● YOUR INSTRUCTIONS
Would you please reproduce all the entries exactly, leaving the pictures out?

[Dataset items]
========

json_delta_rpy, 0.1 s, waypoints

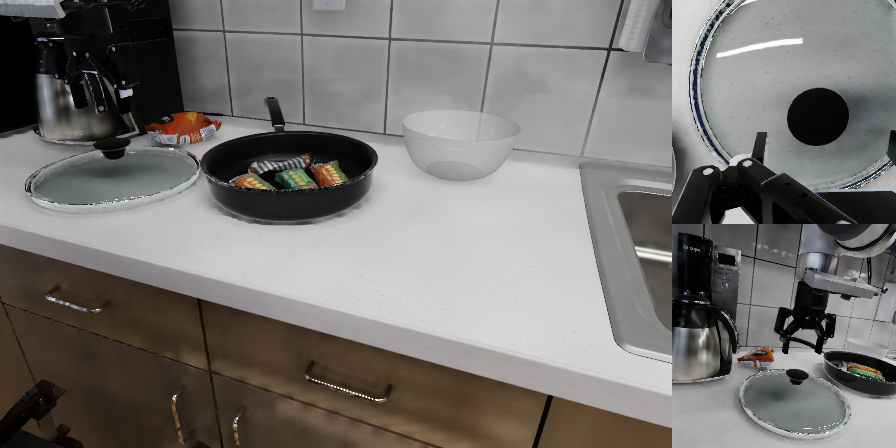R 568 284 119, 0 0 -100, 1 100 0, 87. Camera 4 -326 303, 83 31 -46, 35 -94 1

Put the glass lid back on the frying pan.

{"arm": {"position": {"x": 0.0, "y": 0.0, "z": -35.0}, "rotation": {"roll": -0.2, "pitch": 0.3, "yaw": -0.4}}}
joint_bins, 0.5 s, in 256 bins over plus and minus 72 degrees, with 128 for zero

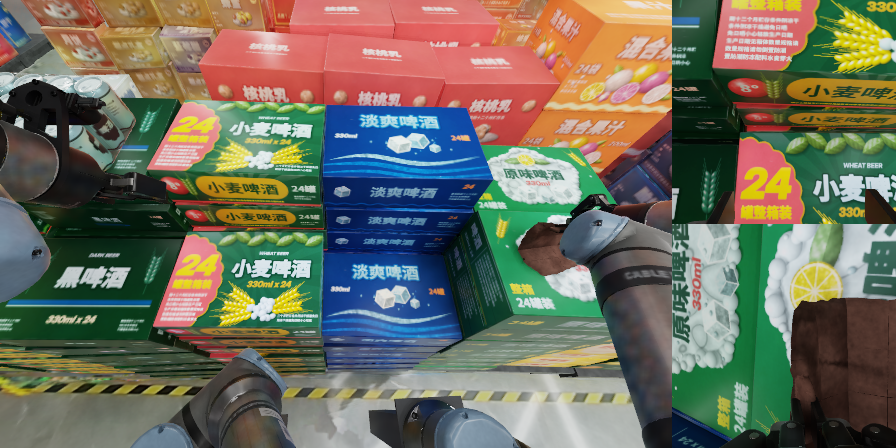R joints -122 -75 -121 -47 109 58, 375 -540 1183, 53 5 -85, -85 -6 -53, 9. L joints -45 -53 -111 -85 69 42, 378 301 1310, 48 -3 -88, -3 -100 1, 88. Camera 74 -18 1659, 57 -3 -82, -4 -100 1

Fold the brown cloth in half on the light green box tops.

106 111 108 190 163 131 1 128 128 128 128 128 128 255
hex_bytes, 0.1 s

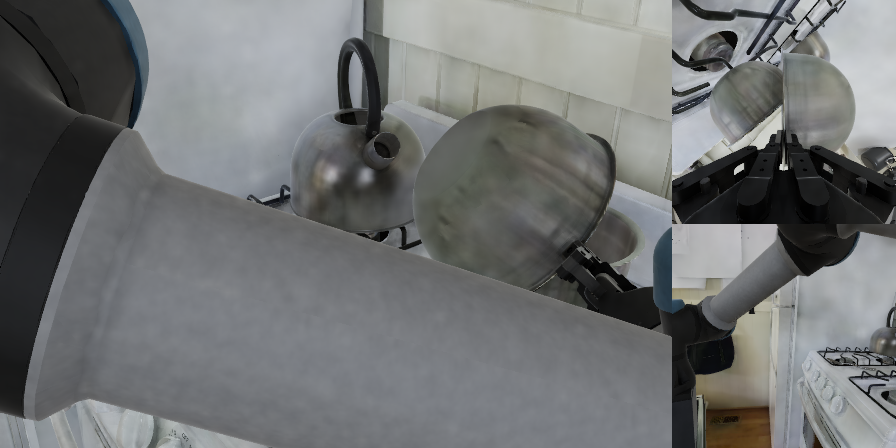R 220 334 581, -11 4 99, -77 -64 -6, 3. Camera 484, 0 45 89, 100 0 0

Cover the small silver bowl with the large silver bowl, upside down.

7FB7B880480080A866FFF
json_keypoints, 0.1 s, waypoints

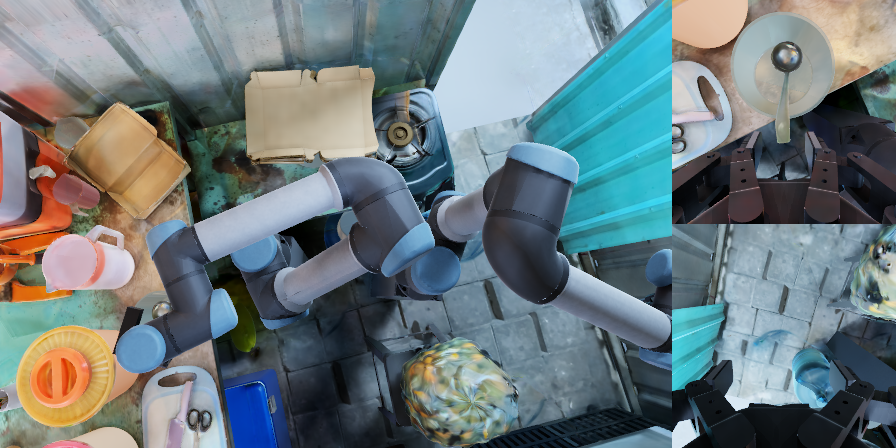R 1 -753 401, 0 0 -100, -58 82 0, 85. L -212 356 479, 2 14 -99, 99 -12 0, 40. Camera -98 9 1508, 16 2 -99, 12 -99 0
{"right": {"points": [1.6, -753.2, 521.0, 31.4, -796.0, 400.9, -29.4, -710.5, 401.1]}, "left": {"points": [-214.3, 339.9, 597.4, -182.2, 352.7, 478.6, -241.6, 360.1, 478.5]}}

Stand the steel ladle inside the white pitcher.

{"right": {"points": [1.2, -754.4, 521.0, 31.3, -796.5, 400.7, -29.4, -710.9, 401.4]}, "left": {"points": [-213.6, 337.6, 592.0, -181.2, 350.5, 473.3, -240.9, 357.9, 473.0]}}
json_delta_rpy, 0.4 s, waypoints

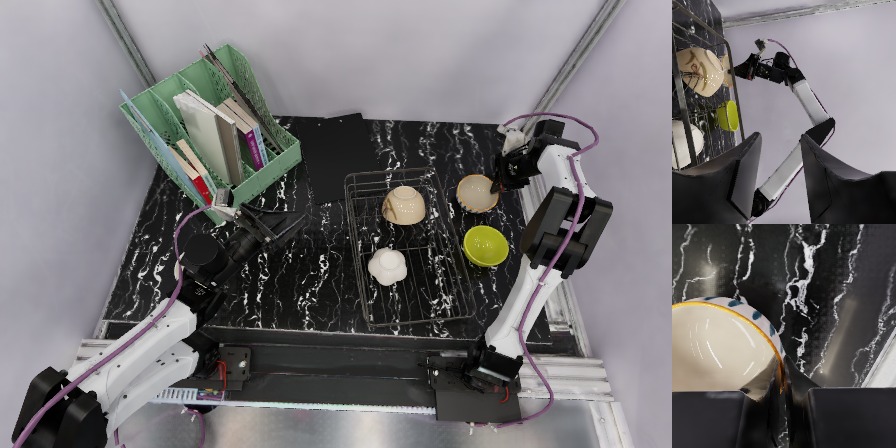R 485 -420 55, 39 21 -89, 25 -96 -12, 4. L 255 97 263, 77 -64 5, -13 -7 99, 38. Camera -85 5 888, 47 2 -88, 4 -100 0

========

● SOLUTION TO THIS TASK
json_delta_rpy, 0.1 s, waypoints

R 568 284 119, 0 0 -100, 1 100 0, 87. Camera 4 -326 303, 83 31 -46, 35 -94 1

Put the glass lid back on the frying pan.

{"arm": {"position": {"x": 0.0, "y": 0.0, "z": -35.0}, "rotation": {"roll": -0.2, "pitch": 0.3, "yaw": -0.4}}}
joint_bins, 0.5 s, in 256 bins over plus and minus 72 degrees, with 128 for zero

R joints -122 -75 -121 -47 109 58, 375 -540 1183, 53 5 -85, -85 -6 -53, 9. L joints -45 -53 -111 -85 69 42, 378 301 1310, 48 -3 -88, -3 -100 1, 88. Camera 74 -18 1659, 57 -3 -82, -4 -100 1

Fold the brown cloth in half on the light green box tops.

106 111 108 190 163 131 1 128 128 128 128 128 128 255
hex_bytes, 0.1 s

R 220 334 581, -11 4 99, -77 -64 -6, 3. Camera 484, 0 45 89, 100 0 0

Cover the small silver bowl with the large silver bowl, upside down.

7FB7B880480080A866FFF
json_keypoints, 0.1 s, waypoints

R 1 -753 401, 0 0 -100, -58 82 0, 85. L -212 356 479, 2 14 -99, 99 -12 0, 40. Camera -98 9 1508, 16 2 -99, 12 -99 0
{"right": {"points": [1.6, -753.2, 521.0, 31.4, -796.0, 400.9, -29.4, -710.5, 401.1]}, "left": {"points": [-214.3, 339.9, 597.4, -182.2, 352.7, 478.6, -241.6, 360.1, 478.5]}}

Stand the steel ladle inside the white pitcher.

{"right": {"points": [1.2, -754.4, 521.0, 31.3, -796.5, 400.7, -29.4, -710.9, 401.4]}, "left": {"points": [-213.6, 337.6, 592.0, -181.2, 350.5, 473.3, -240.9, 357.9, 473.0]}}
json_delta_rpy, 0.4 s, waypoints

R 485 -420 55, 39 21 -89, 25 -96 -12, 4. L 255 97 263, 77 -64 5, -13 -7 99, 38. Camera -85 5 888, 47 2 -88, 4 -100 0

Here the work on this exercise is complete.